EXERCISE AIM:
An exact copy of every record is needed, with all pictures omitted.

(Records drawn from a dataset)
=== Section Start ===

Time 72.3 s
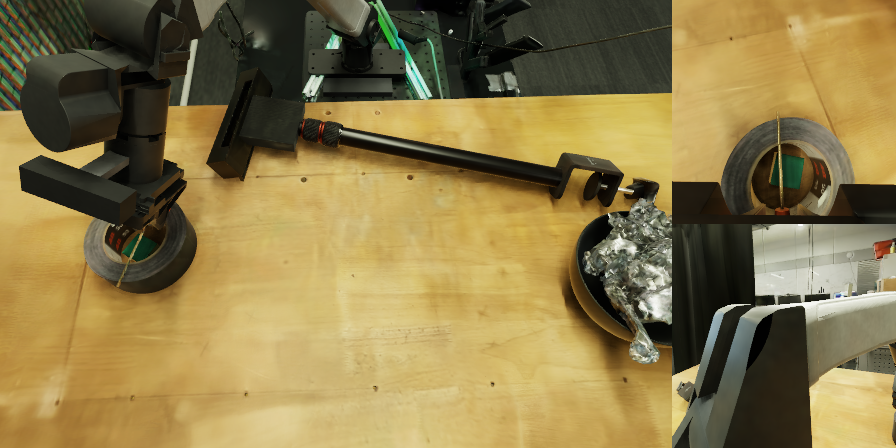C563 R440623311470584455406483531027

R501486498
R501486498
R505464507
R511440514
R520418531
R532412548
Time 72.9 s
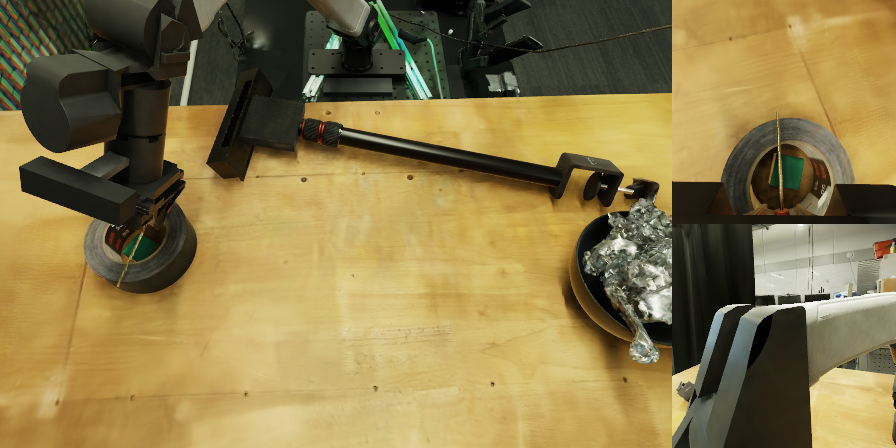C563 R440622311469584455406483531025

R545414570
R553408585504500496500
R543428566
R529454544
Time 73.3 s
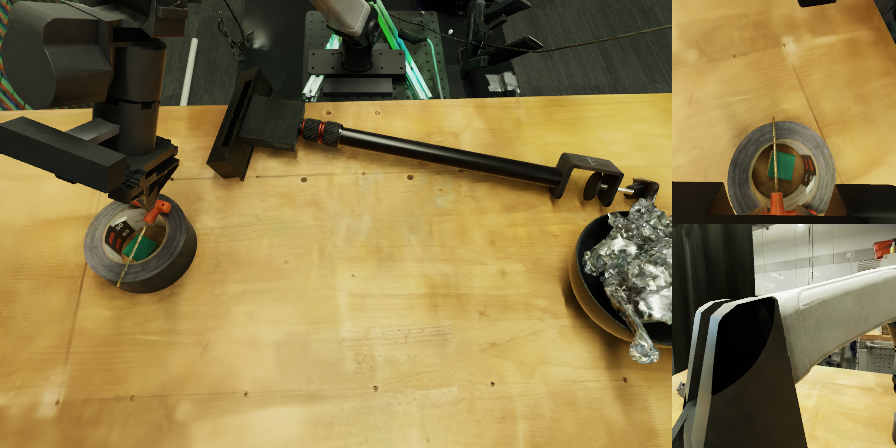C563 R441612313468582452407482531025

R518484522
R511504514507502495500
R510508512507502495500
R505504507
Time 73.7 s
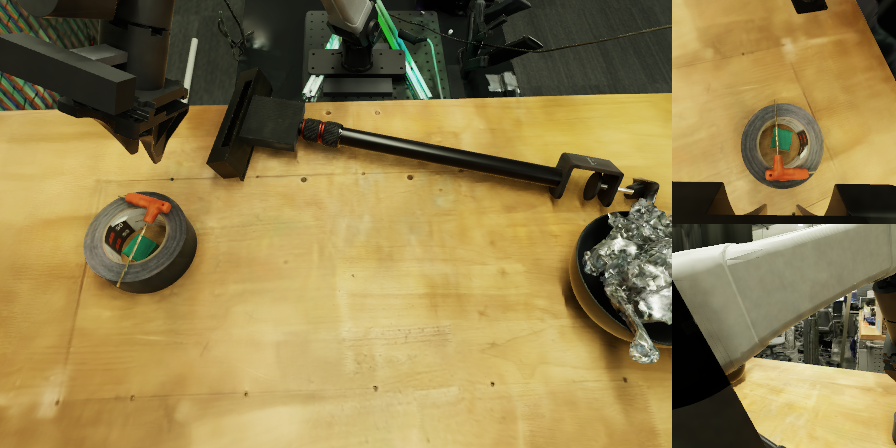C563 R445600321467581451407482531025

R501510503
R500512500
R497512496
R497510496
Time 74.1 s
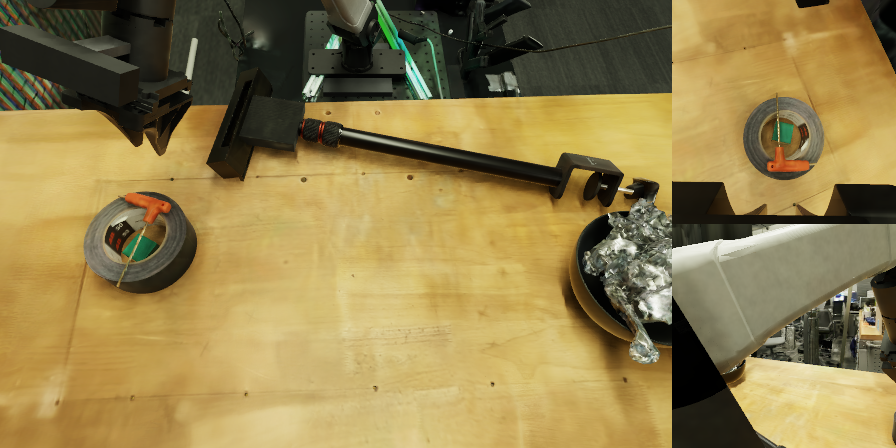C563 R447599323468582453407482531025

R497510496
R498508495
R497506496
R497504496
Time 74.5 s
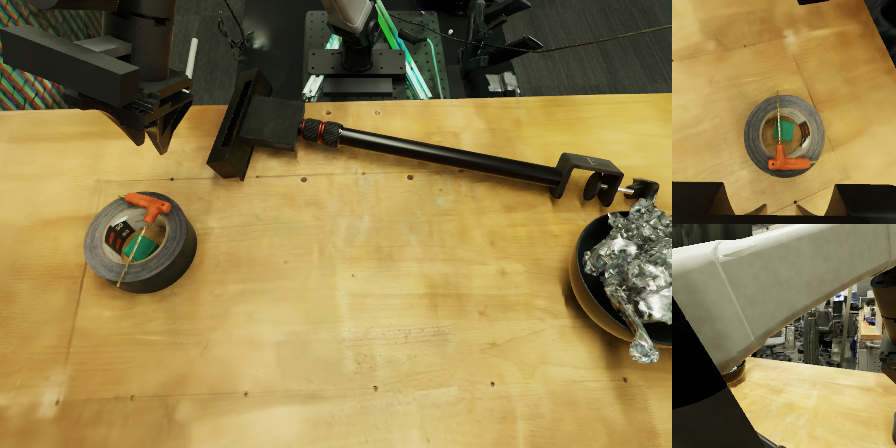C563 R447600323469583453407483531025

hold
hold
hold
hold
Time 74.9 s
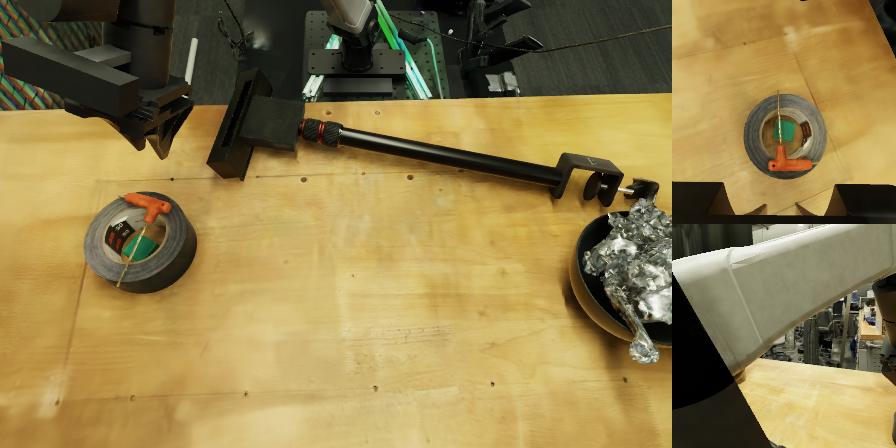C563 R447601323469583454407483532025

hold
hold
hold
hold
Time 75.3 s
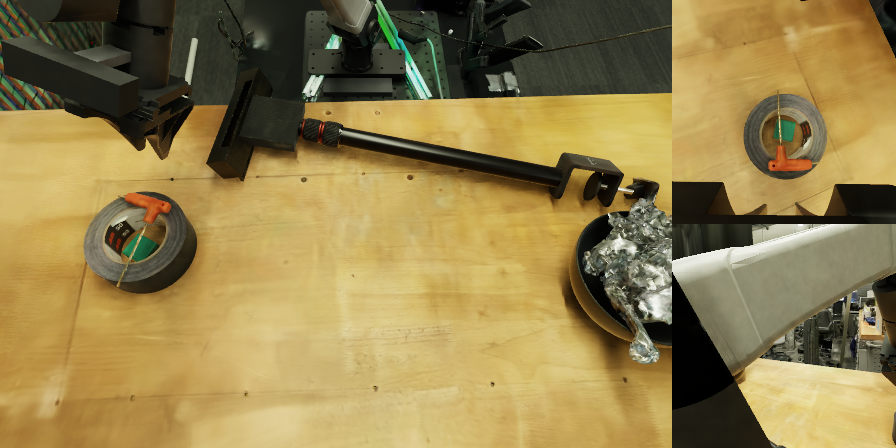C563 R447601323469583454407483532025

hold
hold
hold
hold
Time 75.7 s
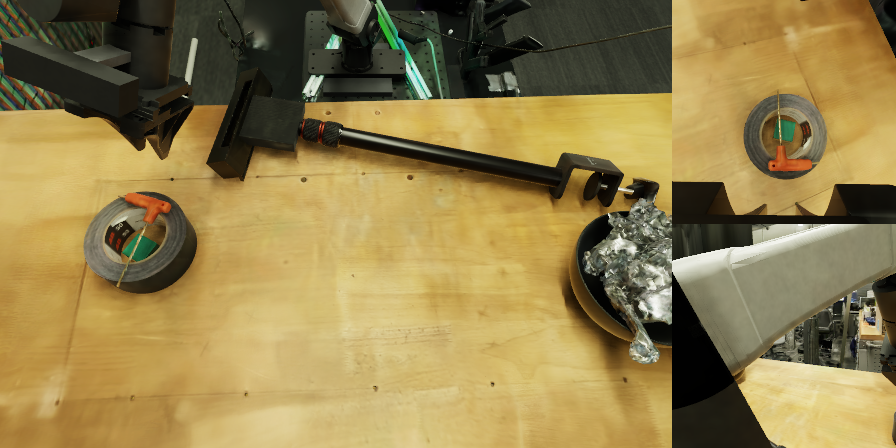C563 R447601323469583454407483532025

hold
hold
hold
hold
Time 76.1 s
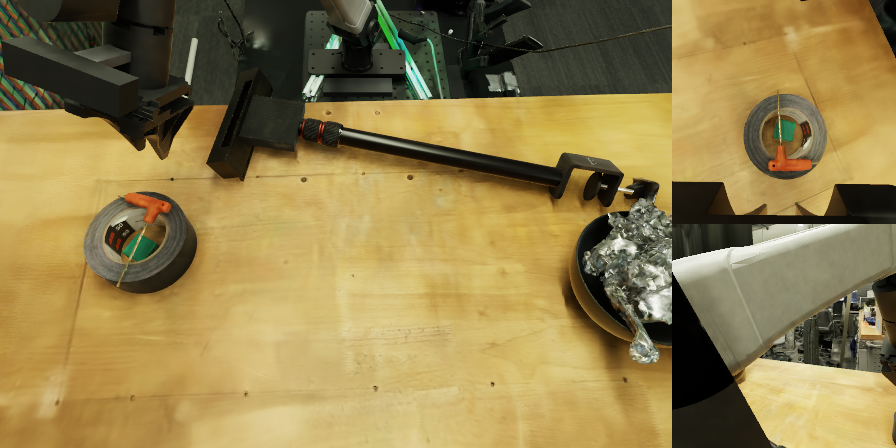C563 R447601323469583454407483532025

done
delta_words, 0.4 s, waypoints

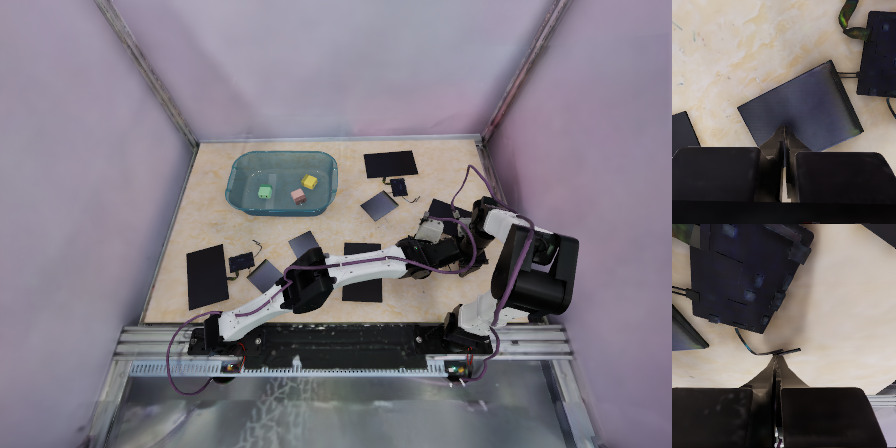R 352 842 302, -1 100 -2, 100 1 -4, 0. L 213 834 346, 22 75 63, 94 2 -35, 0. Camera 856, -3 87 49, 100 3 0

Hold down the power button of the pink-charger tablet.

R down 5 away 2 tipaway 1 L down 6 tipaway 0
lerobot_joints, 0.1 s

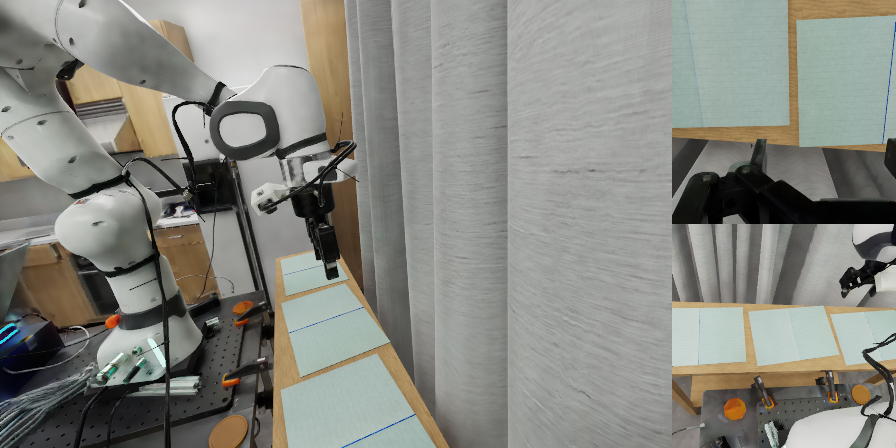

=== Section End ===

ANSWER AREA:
Time 72.3 s
C563 R440623311470584455406483531027

R501486498
R501486498
R505464507
R511440514
R520418531
R532412548
Time 72.9 s
C563 R440622311469584455406483531025

R545414570
R553408585504500496500
R543428566
R529454544
Time 73.3 s
C563 R441612313468582452407482531025

R518484522
R511504514507502495500
R510508512507502495500
R505504507
Time 73.7 s
C563 R445600321467581451407482531025

R501510503
R500512500
R497512496
R497510496
Time 74.1 s
C563 R447599323468582453407482531025

R497510496
R498508495
R497506496
R497504496
Time 74.5 s
C563 R447600323469583453407483531025

hold
hold
hold
hold
Time 74.9 s
C563 R447601323469583454407483532025

hold
hold
hold
hold
Time 75.3 s
C563 R447601323469583454407483532025

hold
hold
hold
hold
Time 75.7 s
C563 R447601323469583454407483532025

hold
hold
hold
hold
Time 76.1 s
C563 R447601323469583454407483532025

done
delta_words, 0.4 s, waypoints

R 352 842 302, -1 100 -2, 100 1 -4, 0. L 213 834 346, 22 75 63, 94 2 -35, 0. Camera 856, -3 87 49, 100 3 0

Hold down the power button of the pink-charger tablet.

R down 5 away 2 tipaway 1 L down 6 tipaway 0
lerobot_joints, 0.1 s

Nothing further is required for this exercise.